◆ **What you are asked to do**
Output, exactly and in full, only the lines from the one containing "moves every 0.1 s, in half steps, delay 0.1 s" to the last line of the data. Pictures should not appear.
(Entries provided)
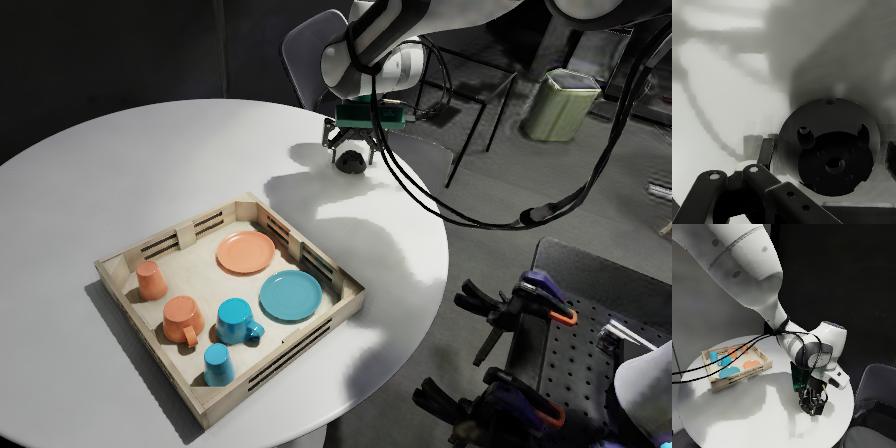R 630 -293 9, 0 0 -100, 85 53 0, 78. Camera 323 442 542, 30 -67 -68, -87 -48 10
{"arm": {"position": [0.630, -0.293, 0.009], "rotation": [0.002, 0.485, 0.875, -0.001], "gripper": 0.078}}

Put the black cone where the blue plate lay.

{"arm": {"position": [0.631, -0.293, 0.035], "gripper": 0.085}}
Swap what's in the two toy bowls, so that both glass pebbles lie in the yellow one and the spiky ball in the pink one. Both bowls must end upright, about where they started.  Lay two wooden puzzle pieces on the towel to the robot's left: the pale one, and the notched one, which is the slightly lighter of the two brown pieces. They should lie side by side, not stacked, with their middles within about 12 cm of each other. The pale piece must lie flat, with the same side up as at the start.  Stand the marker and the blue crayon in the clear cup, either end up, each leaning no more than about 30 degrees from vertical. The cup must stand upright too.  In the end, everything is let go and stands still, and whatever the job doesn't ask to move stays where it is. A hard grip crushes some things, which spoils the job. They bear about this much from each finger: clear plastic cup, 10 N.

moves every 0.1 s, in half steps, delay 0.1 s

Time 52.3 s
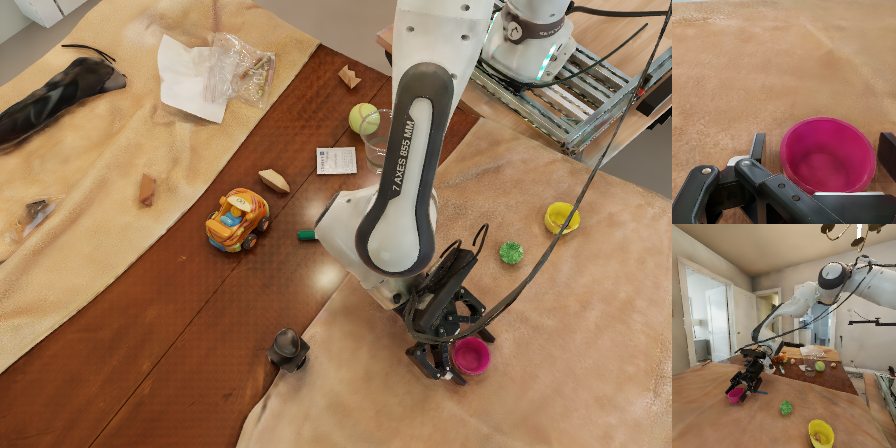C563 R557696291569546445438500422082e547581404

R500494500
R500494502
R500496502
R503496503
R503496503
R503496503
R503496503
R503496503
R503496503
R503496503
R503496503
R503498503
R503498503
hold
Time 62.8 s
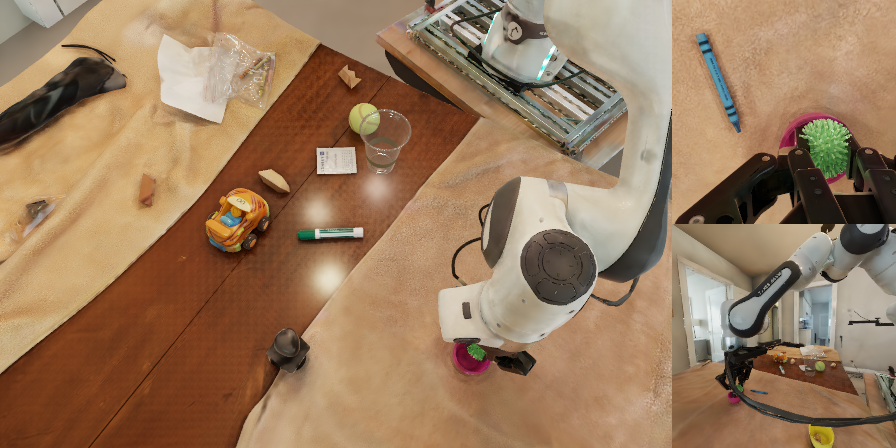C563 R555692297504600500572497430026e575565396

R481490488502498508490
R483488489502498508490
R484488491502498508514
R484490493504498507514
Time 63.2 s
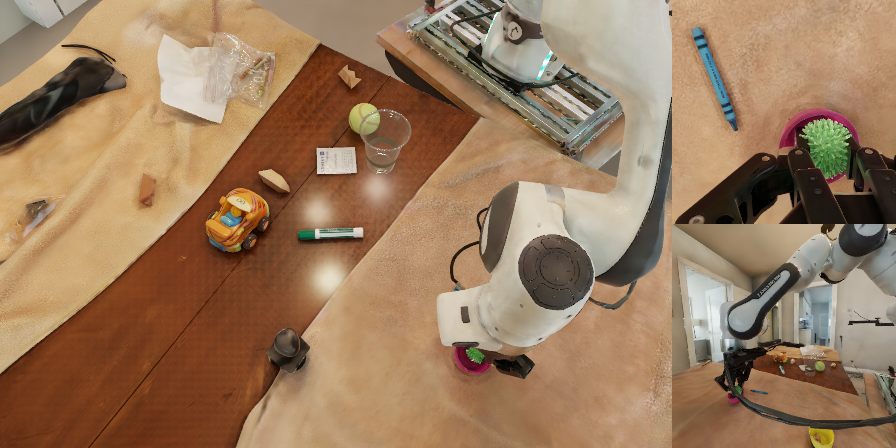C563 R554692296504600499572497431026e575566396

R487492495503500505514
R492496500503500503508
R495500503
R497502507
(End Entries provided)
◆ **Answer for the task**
moves every 0.1 s, in half steps, delay 0.1 s

Time 52.3 s
C563 R557696291569546445438500422082e547581404

R500494500
R500494502
R500496502
R503496503
R503496503
R503496503
R503496503
R503496503
R503496503
R503496503
R503496503
R503498503
R503498503
hold
Time 62.8 s
C563 R555692297504600500572497430026e575565396

R481490488502498508490
R483488489502498508490
R484488491502498508514
R484490493504498507514
Time 63.2 s
C563 R554692296504600499572497431026e575566396

R487492495503500505514
R492496500503500503508
R495500503
R497502507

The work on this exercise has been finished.